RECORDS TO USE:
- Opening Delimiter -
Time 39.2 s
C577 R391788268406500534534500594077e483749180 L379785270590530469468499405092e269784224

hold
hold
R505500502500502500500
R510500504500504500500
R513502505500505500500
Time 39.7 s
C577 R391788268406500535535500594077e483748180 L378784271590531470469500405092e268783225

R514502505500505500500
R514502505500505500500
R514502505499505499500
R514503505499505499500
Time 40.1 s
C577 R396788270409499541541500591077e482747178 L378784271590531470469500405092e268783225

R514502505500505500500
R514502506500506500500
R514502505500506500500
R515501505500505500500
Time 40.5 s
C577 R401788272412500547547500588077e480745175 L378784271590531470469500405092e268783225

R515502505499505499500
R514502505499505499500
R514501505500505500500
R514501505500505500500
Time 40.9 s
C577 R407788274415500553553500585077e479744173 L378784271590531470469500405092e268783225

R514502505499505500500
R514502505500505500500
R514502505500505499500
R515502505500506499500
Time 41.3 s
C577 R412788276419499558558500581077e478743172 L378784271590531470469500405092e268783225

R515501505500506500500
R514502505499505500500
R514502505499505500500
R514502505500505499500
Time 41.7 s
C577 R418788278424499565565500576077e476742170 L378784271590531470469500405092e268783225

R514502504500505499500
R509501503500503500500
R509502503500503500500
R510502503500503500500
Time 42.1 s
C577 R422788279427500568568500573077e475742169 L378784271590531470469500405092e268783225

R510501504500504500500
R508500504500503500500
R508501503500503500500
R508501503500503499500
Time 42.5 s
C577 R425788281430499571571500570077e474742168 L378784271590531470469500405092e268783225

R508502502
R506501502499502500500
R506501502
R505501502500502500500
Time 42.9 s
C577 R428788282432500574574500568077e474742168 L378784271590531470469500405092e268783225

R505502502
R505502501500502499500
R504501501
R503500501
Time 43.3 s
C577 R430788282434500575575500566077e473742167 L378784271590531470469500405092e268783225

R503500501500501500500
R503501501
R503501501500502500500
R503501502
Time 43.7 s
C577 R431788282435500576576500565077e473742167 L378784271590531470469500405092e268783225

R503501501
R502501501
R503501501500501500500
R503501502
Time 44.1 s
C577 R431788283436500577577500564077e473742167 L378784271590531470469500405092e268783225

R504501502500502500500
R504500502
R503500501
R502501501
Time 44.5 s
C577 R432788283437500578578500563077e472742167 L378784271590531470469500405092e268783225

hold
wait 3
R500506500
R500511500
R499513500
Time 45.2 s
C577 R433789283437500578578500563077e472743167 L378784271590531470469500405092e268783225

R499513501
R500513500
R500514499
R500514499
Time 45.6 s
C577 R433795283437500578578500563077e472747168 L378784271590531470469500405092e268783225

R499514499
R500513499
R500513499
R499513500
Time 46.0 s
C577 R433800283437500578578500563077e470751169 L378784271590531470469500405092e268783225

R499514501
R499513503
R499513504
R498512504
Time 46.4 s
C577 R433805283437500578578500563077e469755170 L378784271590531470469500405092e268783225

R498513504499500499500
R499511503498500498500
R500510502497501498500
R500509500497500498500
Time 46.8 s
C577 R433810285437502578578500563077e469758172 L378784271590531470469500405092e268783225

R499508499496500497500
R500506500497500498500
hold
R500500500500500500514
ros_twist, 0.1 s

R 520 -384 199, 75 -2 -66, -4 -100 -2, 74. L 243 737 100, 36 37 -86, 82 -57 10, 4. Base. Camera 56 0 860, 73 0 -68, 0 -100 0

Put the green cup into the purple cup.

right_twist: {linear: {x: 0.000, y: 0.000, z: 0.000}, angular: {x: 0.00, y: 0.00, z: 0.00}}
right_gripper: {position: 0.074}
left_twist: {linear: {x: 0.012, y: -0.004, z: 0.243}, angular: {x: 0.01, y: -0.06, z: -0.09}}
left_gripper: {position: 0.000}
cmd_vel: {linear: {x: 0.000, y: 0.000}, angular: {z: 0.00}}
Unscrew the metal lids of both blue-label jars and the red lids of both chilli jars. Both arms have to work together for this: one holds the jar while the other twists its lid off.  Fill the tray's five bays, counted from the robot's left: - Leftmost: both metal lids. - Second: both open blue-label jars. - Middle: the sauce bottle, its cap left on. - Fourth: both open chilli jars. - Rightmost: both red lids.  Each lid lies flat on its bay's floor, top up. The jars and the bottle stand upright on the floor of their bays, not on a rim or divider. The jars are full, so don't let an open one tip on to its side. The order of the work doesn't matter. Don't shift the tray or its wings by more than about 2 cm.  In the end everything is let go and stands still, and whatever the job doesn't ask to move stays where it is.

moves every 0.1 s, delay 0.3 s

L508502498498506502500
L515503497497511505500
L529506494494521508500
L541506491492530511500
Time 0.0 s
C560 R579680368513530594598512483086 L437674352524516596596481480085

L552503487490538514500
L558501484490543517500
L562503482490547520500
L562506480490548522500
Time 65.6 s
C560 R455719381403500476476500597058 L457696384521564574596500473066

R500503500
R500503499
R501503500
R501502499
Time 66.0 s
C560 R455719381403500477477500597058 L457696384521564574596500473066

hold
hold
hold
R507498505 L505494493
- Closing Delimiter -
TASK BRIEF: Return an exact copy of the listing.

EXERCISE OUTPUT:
Time 39.2 s
C577 R391788268406500534534500594077e483749180 L379785270590530469468499405092e269784224

hold
hold
R505500502500502500500
R510500504500504500500
R513502505500505500500
Time 39.7 s
C577 R391788268406500535535500594077e483748180 L378784271590531470469500405092e268783225

R514502505500505500500
R514502505500505500500
R514502505499505499500
R514503505499505499500
Time 40.1 s
C577 R396788270409499541541500591077e482747178 L378784271590531470469500405092e268783225

R514502505500505500500
R514502506500506500500
R514502505500506500500
R515501505500505500500
Time 40.5 s
C577 R401788272412500547547500588077e480745175 L378784271590531470469500405092e268783225

R515502505499505499500
R514502505499505499500
R514501505500505500500
R514501505500505500500
Time 40.9 s
C577 R407788274415500553553500585077e479744173 L378784271590531470469500405092e268783225

R514502505499505500500
R514502505500505500500
R514502505500505499500
R515502505500506499500
Time 41.3 s
C577 R412788276419499558558500581077e478743172 L378784271590531470469500405092e268783225

R515501505500506500500
R514502505499505500500
R514502505499505500500
R514502505500505499500
Time 41.7 s
C577 R418788278424499565565500576077e476742170 L378784271590531470469500405092e268783225

R514502504500505499500
R509501503500503500500
R509502503500503500500
R510502503500503500500
Time 42.1 s
C577 R422788279427500568568500573077e475742169 L378784271590531470469500405092e268783225

R510501504500504500500
R508500504500503500500
R508501503500503500500
R508501503500503499500
Time 42.5 s
C577 R425788281430499571571500570077e474742168 L378784271590531470469500405092e268783225

R508502502
R506501502499502500500
R506501502
R505501502500502500500
Time 42.9 s
C577 R428788282432500574574500568077e474742168 L378784271590531470469500405092e268783225

R505502502
R505502501500502499500
R504501501
R503500501
Time 43.3 s
C577 R430788282434500575575500566077e473742167 L378784271590531470469500405092e268783225

R503500501500501500500
R503501501
R503501501500502500500
R503501502
Time 43.7 s
C577 R431788282435500576576500565077e473742167 L378784271590531470469500405092e268783225

R503501501
R502501501
R503501501500501500500
R503501502
Time 44.1 s
C577 R431788283436500577577500564077e473742167 L378784271590531470469500405092e268783225

R504501502500502500500
R504500502
R503500501
R502501501
Time 44.5 s
C577 R432788283437500578578500563077e472742167 L378784271590531470469500405092e268783225

hold
wait 3
R500506500
R500511500
R499513500
Time 45.2 s
C577 R433789283437500578578500563077e472743167 L378784271590531470469500405092e268783225

R499513501
R500513500
R500514499
R500514499
Time 45.6 s
C577 R433795283437500578578500563077e472747168 L378784271590531470469500405092e268783225

R499514499
R500513499
R500513499
R499513500
Time 46.0 s
C577 R433800283437500578578500563077e470751169 L378784271590531470469500405092e268783225

R499514501
R499513503
R499513504
R498512504
Time 46.4 s
C577 R433805283437500578578500563077e469755170 L378784271590531470469500405092e268783225

R498513504499500499500
R499511503498500498500
R500510502497501498500
R500509500497500498500
Time 46.8 s
C577 R433810285437502578578500563077e469758172 L378784271590531470469500405092e268783225

R499508499496500497500
R500506500497500498500
hold
R500500500500500500514
ros_twist, 0.1 s

R 520 -384 199, 75 -2 -66, -4 -100 -2, 74. L 243 737 100, 36 37 -86, 82 -57 10, 4. Base. Camera 56 0 860, 73 0 -68, 0 -100 0

Put the green cup into the purple cup.

right_twist: {linear: {x: 0.000, y: 0.000, z: 0.000}, angular: {x: 0.00, y: 0.00, z: 0.00}}
right_gripper: {position: 0.074}
left_twist: {linear: {x: 0.012, y: -0.004, z: 0.243}, angular: {x: 0.01, y: -0.06, z: -0.09}}
left_gripper: {position: 0.000}
cmd_vel: {linear: {x: 0.000, y: 0.000}, angular: {z: 0.00}}
Unscrew the metal lids of both blue-label jars and the red lids of both chilli jars. Both arms have to work together for this: one holds the jar while the other twists its lid off.  Fill the tray's five bays, counted from the robot's left: - Leftmost: both metal lids. - Second: both open blue-label jars. - Middle: the sauce bottle, its cap left on. - Fourth: both open chilli jars. - Rightmost: both red lids.  Each lid lies flat on its bay's floor, top up. The jars and the bottle stand upright on the floor of their bays, not on a rim or divider. The jars are full, so don't let an open one tip on to its side. The order of the work doesn't matter. Don't shift the tray or its wings by more than about 2 cm.  In the end everything is let go and stands still, and whatever the job doesn't ask to move stays where it is.

moves every 0.1 s, delay 0.3 s

L508502498498506502500
L515503497497511505500
L529506494494521508500
L541506491492530511500
Time 0.0 s
C560 R579680368513530594598512483086 L437674352524516596596481480085

L552503487490538514500
L558501484490543517500
L562503482490547520500
L562506480490548522500
Time 65.6 s
C560 R455719381403500476476500597058 L457696384521564574596500473066

R500503500
R500503499
R501503500
R501502499
Time 66.0 s
C560 R455719381403500477477500597058 L457696384521564574596500473066

hold
hold
hold
R507498505 L505494493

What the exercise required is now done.